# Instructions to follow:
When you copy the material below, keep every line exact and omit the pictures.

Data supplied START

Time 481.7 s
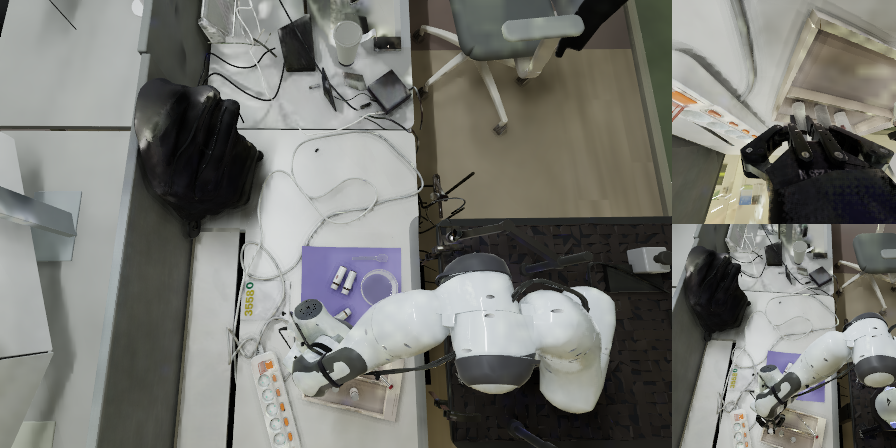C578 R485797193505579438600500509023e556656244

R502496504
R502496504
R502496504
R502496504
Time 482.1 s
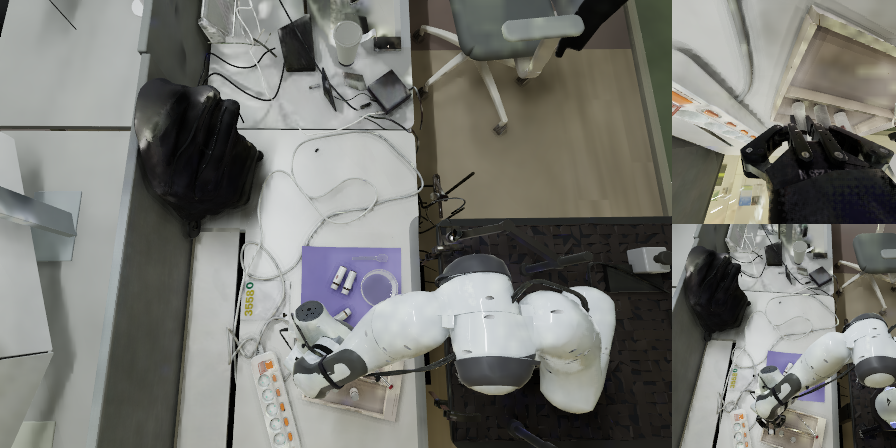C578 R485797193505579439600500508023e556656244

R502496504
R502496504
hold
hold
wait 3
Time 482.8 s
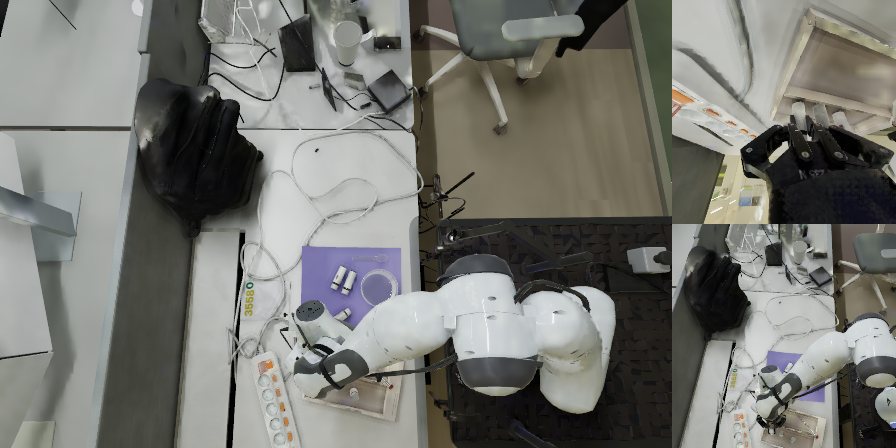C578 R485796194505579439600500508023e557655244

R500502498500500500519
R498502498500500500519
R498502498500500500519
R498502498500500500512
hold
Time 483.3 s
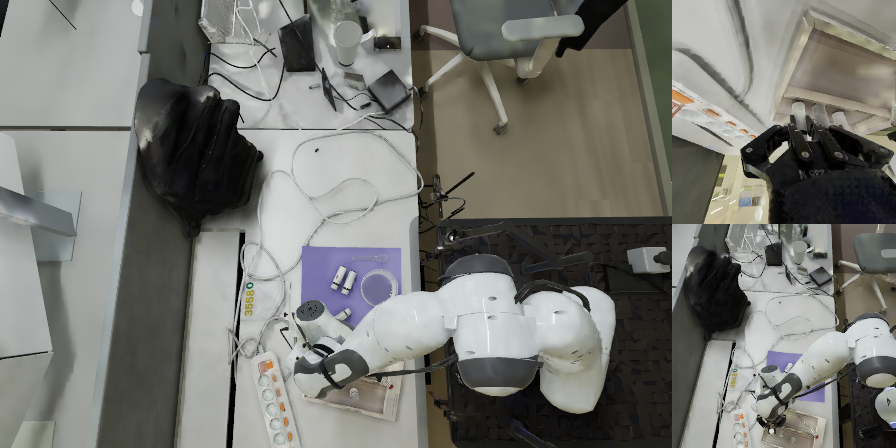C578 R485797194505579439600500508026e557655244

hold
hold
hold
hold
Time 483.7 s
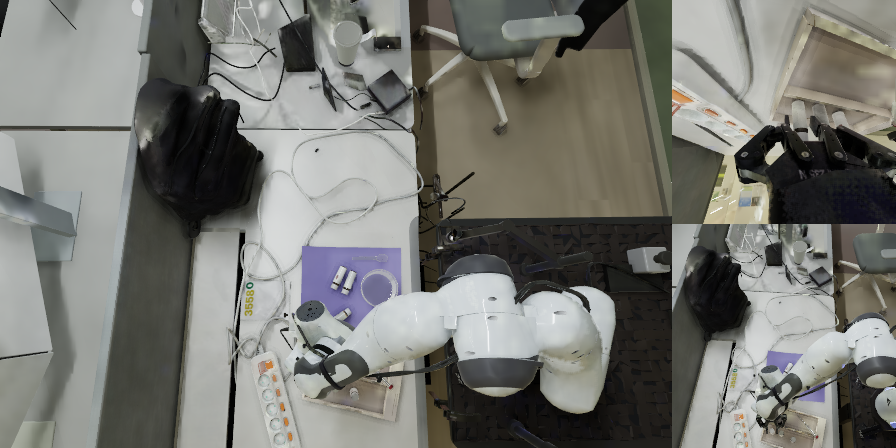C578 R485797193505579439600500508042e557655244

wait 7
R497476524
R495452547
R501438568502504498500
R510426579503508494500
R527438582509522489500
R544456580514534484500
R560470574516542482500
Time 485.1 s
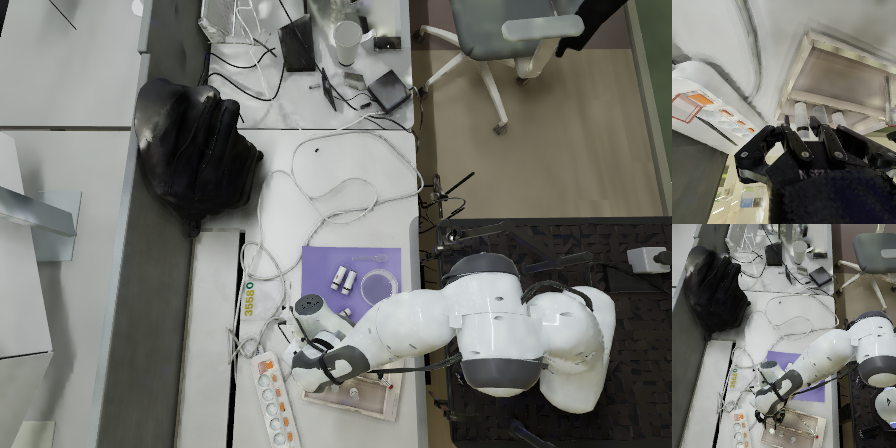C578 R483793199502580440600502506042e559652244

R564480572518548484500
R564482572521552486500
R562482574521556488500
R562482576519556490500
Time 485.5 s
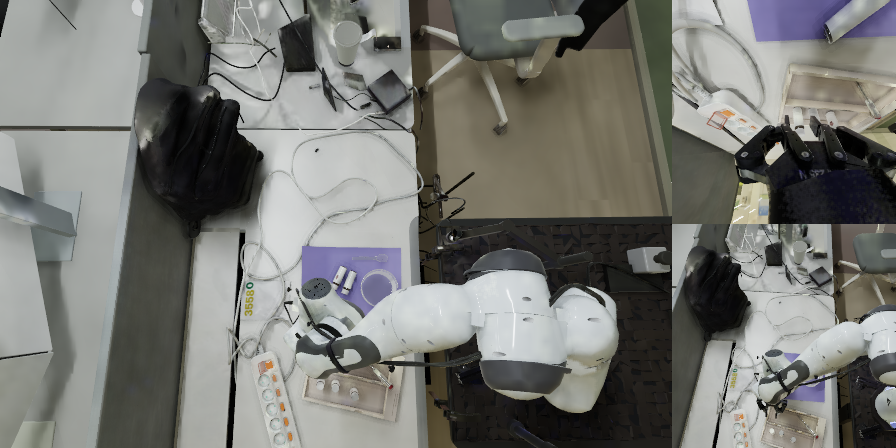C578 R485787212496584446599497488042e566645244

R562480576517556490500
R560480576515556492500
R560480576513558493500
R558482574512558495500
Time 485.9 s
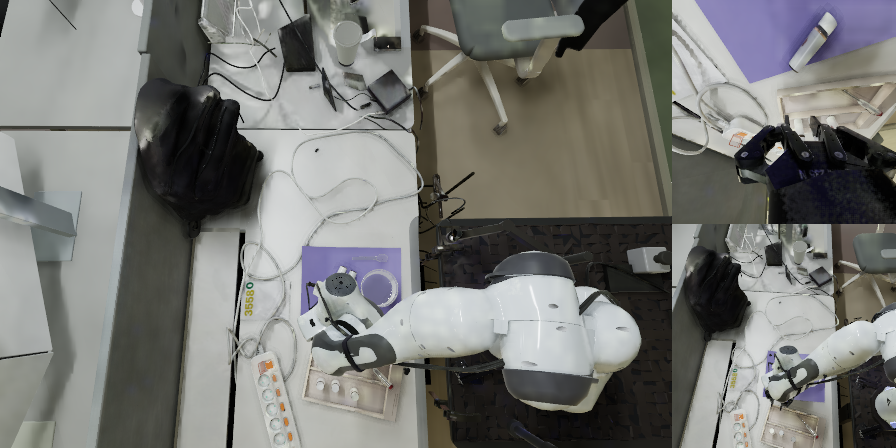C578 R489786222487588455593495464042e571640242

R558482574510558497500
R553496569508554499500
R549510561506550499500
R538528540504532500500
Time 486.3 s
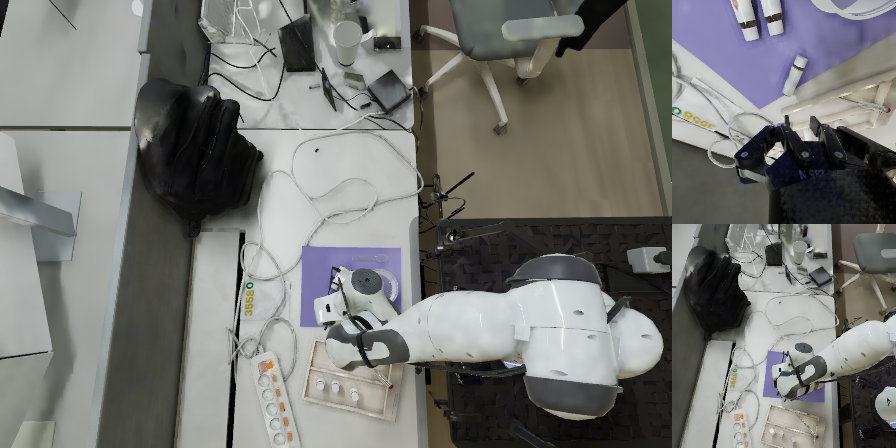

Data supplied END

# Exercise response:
Time 481.7 s
C578 R485797193505579438600500509023e556656244

R502496504
R502496504
R502496504
R502496504
Time 482.1 s
C578 R485797193505579439600500508023e556656244

R502496504
R502496504
hold
hold
wait 3
Time 482.8 s
C578 R485796194505579439600500508023e557655244

R500502498500500500519
R498502498500500500519
R498502498500500500519
R498502498500500500512
hold
Time 483.3 s
C578 R485797194505579439600500508026e557655244

hold
hold
hold
hold
Time 483.7 s
C578 R485797193505579439600500508042e557655244

wait 7
R497476524
R495452547
R501438568502504498500
R510426579503508494500
R527438582509522489500
R544456580514534484500
R560470574516542482500
Time 485.1 s
C578 R483793199502580440600502506042e559652244

R564480572518548484500
R564482572521552486500
R562482574521556488500
R562482576519556490500
Time 485.5 s
C578 R485787212496584446599497488042e566645244

R562480576517556490500
R560480576515556492500
R560480576513558493500
R558482574512558495500
Time 485.9 s
C578 R489786222487588455593495464042e571640242

R558482574510558497500
R553496569508554499500
R549510561506550499500
R538528540504532500500
Time 486.3 s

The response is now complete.